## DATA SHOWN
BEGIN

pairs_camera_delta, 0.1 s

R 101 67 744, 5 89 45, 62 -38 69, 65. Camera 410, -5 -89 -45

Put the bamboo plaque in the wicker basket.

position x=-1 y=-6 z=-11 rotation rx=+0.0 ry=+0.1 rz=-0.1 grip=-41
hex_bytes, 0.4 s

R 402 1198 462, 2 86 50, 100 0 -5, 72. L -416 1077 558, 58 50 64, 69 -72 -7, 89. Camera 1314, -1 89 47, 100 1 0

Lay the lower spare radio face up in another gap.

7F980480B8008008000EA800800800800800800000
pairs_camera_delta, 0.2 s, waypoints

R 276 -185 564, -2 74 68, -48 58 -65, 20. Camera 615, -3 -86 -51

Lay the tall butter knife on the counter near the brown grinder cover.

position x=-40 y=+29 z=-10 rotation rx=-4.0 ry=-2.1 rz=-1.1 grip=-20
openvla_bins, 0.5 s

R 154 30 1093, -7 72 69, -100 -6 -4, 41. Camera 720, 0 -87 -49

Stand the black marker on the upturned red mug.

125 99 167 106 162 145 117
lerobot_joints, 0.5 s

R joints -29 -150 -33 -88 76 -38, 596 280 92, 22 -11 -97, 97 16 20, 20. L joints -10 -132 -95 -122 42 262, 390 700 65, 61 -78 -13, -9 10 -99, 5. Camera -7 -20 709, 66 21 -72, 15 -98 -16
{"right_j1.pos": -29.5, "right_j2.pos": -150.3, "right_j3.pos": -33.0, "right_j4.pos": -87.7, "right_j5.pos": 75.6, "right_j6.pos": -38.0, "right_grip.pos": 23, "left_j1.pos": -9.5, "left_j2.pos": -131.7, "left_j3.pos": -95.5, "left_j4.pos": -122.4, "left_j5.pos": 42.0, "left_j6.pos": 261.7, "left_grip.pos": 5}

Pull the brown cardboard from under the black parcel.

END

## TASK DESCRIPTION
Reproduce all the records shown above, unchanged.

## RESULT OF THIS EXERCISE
pairs_camera_delta, 0.1 s

R 101 67 744, 5 89 45, 62 -38 69, 65. Camera 410, -5 -89 -45

Put the bamboo plaque in the wicker basket.

position x=-1 y=-6 z=-11 rotation rx=+0.0 ry=+0.1 rz=-0.1 grip=-41
hex_bytes, 0.4 s

R 402 1198 462, 2 86 50, 100 0 -5, 72. L -416 1077 558, 58 50 64, 69 -72 -7, 89. Camera 1314, -1 89 47, 100 1 0

Lay the lower spare radio face up in another gap.

7F980480B8008008000EA800800800800800800000
pairs_camera_delta, 0.2 s, waypoints

R 276 -185 564, -2 74 68, -48 58 -65, 20. Camera 615, -3 -86 -51

Lay the tall butter knife on the counter near the brown grinder cover.

position x=-40 y=+29 z=-10 rotation rx=-4.0 ry=-2.1 rz=-1.1 grip=-20
openvla_bins, 0.5 s

R 154 30 1093, -7 72 69, -100 -6 -4, 41. Camera 720, 0 -87 -49

Stand the black marker on the upturned red mug.

125 99 167 106 162 145 117
lerobot_joints, 0.5 s

R joints -29 -150 -33 -88 76 -38, 596 280 92, 22 -11 -97, 97 16 20, 20. L joints -10 -132 -95 -122 42 262, 390 700 65, 61 -78 -13, -9 10 -99, 5. Camera -7 -20 709, 66 21 -72, 15 -98 -16
{"right_j1.pos": -29.5, "right_j2.pos": -150.3, "right_j3.pos": -33.0, "right_j4.pos": -87.7, "right_j5.pos": 75.6, "right_j6.pos": -38.0, "right_grip.pos": 23, "left_j1.pos": -9.5, "left_j2.pos": -131.7, "left_j3.pos": -95.5, "left_j4.pos": -122.4, "left_j5.pos": 42.0, "left_j6.pos": 261.7, "left_grip.pos": 5}

Pull the brown cardboard from under the black parcel.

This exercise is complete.